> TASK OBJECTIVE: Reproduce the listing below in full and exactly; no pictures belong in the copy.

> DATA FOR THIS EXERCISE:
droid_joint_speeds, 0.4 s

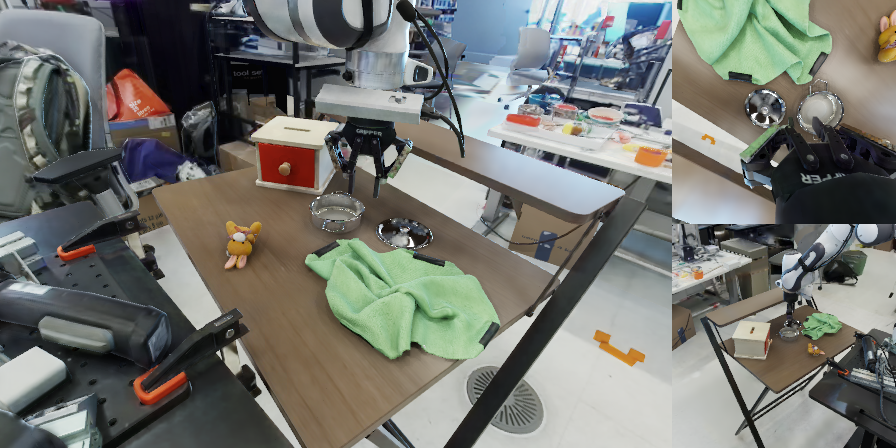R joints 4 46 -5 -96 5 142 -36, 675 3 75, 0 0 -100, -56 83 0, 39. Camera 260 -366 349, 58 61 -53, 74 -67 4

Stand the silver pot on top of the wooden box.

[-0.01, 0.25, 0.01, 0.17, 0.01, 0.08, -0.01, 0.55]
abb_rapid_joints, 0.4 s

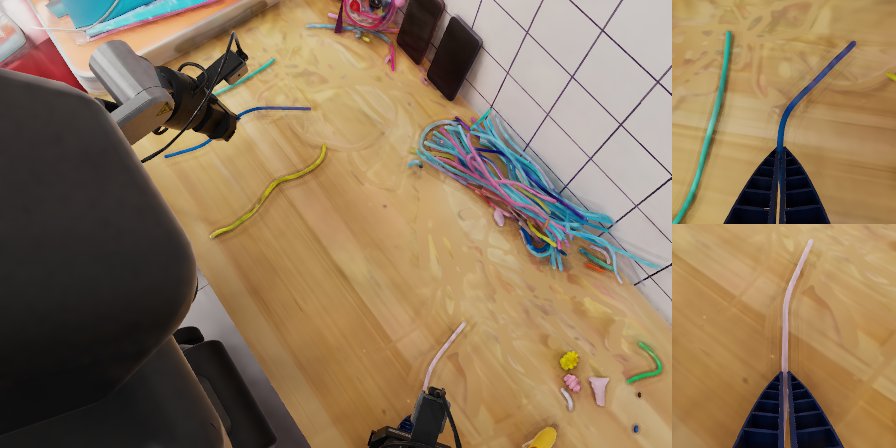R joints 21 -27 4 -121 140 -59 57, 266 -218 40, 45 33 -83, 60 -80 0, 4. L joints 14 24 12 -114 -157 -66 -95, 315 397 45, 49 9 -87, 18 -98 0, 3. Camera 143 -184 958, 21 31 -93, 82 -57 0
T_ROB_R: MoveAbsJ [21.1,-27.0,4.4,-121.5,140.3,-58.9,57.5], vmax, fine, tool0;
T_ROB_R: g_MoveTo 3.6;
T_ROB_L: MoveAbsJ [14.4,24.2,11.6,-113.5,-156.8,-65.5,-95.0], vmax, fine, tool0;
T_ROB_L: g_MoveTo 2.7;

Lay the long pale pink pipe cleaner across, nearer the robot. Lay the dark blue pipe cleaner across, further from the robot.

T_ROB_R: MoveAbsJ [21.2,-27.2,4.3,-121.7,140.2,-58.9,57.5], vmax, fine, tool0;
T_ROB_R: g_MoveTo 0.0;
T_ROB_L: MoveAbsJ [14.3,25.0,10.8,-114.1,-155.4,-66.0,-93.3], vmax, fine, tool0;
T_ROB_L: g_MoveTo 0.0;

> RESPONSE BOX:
droid_joint_speeds, 0.4 s

R joints 4 46 -5 -96 5 142 -36, 675 3 75, 0 0 -100, -56 83 0, 39. Camera 260 -366 349, 58 61 -53, 74 -67 4

Stand the silver pot on top of the wooden box.

[-0.01, 0.25, 0.01, 0.17, 0.01, 0.08, -0.01, 0.55]
abb_rapid_joints, 0.4 s

R joints 21 -27 4 -121 140 -59 57, 266 -218 40, 45 33 -83, 60 -80 0, 4. L joints 14 24 12 -114 -157 -66 -95, 315 397 45, 49 9 -87, 18 -98 0, 3. Camera 143 -184 958, 21 31 -93, 82 -57 0
T_ROB_R: MoveAbsJ [21.1,-27.0,4.4,-121.5,140.3,-58.9,57.5], vmax, fine, tool0;
T_ROB_R: g_MoveTo 3.6;
T_ROB_L: MoveAbsJ [14.4,24.2,11.6,-113.5,-156.8,-65.5,-95.0], vmax, fine, tool0;
T_ROB_L: g_MoveTo 2.7;

Lay the long pale pink pipe cleaner across, nearer the robot. Lay the dark blue pipe cleaner across, further from the robot.

T_ROB_R: MoveAbsJ [21.2,-27.2,4.3,-121.7,140.2,-58.9,57.5], vmax, fine, tool0;
T_ROB_R: g_MoveTo 0.0;
T_ROB_L: MoveAbsJ [14.3,25.0,10.8,-114.1,-155.4,-66.0,-93.3], vmax, fine, tool0;
T_ROB_L: g_MoveTo 0.0;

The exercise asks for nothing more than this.